The value of wildness is both ancient and pervasive. In Exodus 20:25 it is written, "And if you make me an altar of stone, you shall not build it of hewn stones; for if you wield your tool upon it you profane it."10 Natural stones are un-profaned. Each can be a personal wildness. The mortar-free fieldstone wall satisfies our need for the primitive and the civilized in one convenient package.

The architectural historian Simon Schama digs especially deep into the tension between wildness and civilization in landscape and Memory. Throughout his book, he laments that Americans are more detached from their landscape than are Europeans, with their revered ruins of past civilizations. Curiously, he ends his magnificent discourse on architectural history not with a cathedral, but with the humble stone wall.

There are places woven within the boundaries of a modern metropolitan sprawl where the boundaries between past and present, wild and domestic, collapse altogether.

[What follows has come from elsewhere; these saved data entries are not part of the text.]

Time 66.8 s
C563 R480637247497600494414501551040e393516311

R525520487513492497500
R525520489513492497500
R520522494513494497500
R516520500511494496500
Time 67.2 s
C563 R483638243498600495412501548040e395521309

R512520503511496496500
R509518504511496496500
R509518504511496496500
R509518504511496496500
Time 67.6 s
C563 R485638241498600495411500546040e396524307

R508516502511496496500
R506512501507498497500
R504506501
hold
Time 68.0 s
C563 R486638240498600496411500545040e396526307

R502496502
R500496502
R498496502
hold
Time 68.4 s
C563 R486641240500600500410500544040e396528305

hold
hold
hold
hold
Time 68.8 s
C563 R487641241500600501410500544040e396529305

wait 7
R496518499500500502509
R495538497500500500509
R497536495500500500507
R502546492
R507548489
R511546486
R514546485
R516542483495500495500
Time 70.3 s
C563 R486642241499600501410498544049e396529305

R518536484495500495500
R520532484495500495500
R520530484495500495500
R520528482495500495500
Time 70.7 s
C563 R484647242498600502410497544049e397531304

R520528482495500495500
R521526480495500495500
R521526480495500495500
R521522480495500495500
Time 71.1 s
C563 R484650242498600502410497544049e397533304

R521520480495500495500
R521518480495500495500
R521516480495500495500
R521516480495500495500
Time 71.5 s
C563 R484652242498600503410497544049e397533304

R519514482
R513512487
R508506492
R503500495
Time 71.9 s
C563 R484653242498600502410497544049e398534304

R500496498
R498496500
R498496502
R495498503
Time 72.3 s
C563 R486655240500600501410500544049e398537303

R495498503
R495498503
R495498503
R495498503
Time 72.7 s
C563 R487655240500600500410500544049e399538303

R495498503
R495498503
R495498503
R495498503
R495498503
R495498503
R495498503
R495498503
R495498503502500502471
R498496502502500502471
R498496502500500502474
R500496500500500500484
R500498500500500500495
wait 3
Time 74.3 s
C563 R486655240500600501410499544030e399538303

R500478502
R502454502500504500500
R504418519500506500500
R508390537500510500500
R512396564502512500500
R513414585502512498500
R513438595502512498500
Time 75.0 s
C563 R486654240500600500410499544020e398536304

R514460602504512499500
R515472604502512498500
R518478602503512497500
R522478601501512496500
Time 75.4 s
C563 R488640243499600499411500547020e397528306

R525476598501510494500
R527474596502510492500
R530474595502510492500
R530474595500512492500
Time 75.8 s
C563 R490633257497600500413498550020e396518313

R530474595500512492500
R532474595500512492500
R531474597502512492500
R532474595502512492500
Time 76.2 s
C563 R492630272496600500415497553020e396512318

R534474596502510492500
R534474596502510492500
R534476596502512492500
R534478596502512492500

Below the hilltop clearing where my house stands are drystone walls, the remains of a vanished world . . . From the midst of this suburban wilderness, in the hours before dawn, barely a fairway away from the inevitably manicured country club, coyotes howl at the moon, setting off a frantic shrieking from the flocks of wild turkey hidden in the covers. This is Thoreau's kind of suburb.11

The stone walls of New England stand guard against a future that seems to be coming too quickly. They urge us to slow down and to recall the past.

Each stone fallen from a wall is a gift to the soil. Roots and moisture below the forest will eventually wedge the stones apart. Then the minerals within the fragments will dissolve, wash to the sea as salt, and leave behind nothing more than a yellowish-brown clay residue. Fallen stones, broken stones, rotten stones . . . all are symbols of organic redemption. Nature is busy, like Whitman's "noiseless patient spider" reclaiming her crust, reminding us that all of history is paradoxically as eternal and ephemeral as a simple stone wall.